At this point, we would like to point out one noteworthy consequence of the just described version of Frequency-Driven Adaptivity. Recall that, in the introduction, the experimental context was considered a microcosm that can be controlled by the experimenter to simulate adaptation effects in language processing. Note, however, that the situation would be a bit more complicated, if the just described version of Frequency-Driven Adaptivity in Expectations is on the right track: How likely sentence continuations that never actually occur in an experiment are expected to be and, more importantly, how these expectations are affected by experiment internal frequency distributions are something that are difficult or maybe even impossible to control in an experiment.

Our current findings also highlight the relation between frequencies in more naturalistic settings, e.g. in corpora, and frequencies within an experiment. Taking for granted, as the current results indicate, that experiment-inherent frequencies affect processes during online language comprehension, the question arises of what role such frequency distributions should play in experimental design (see also Brothers & Kuperberg, Citation2020, for related discussion). On the one hand, one could aim for distributions that mimic natural frequencies, much like we did in the present study.
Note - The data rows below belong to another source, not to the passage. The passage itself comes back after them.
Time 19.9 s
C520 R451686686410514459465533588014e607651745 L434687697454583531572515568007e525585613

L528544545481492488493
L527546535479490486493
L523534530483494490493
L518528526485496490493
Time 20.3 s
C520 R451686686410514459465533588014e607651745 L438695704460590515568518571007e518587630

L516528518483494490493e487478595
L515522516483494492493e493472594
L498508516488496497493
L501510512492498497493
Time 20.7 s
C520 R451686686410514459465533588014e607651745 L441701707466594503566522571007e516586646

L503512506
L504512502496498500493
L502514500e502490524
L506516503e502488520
This does, however, often lead to imbalances in experimental design, e.g. in terms of frequencies of different sentence types, word lengths, response biases or biases in interpretation. On the other hand, one may aim for balanced experimental designs. In that case, deviation from natural frequencies may, however, affect comprehension processes in undesirable ways, calling into question the generalisability of the experimental results. As long as explicit models of adaptation effects as reported above have not yet been established, we recommend to compare results obtained using both types of designs whenever possible.

Before moving on to our conclusions, we would like to address one potential concern regarding the validity of the present results and their interpretation, namely the possibility that participants had used an artificial lexical match-to-sample strategy rather than incrementally processing the sentences in a natural and compositional fashion. This point of criticism was already addressed in Augurzky et al. (Citation2017), who carried out a second ERP study to test this assumption. Crucially, the second study involved probe detection instead of a verification task. As a consequence, attention was guided to different positions across the entire sentence, and for successful task fulfilment, readers needed to process the sentence as a whole, as they could not know in advance which of the sentence positions would be probed. Crucially, the N400 effects in this study were replicated, suggesting that they could not have been the result of simple lexical processing strategy (see Augurzky et al., Citation2017, for further details). The possibility of lexical priming has also been extensively discussed in further previous studies, and we refer the reader to this literature, which involves highly comparable experimental designs and procedures. As a whole, the arguments discussed in these studies were based on considerations about potential quasi-compositional meaning representations that would be required to solve the experimental task (Augurzky et al., Citation2019; Augurzky, Hohaus, et al., Citation2020; Augurzky, Schlotterbeck, et al., Citation2020).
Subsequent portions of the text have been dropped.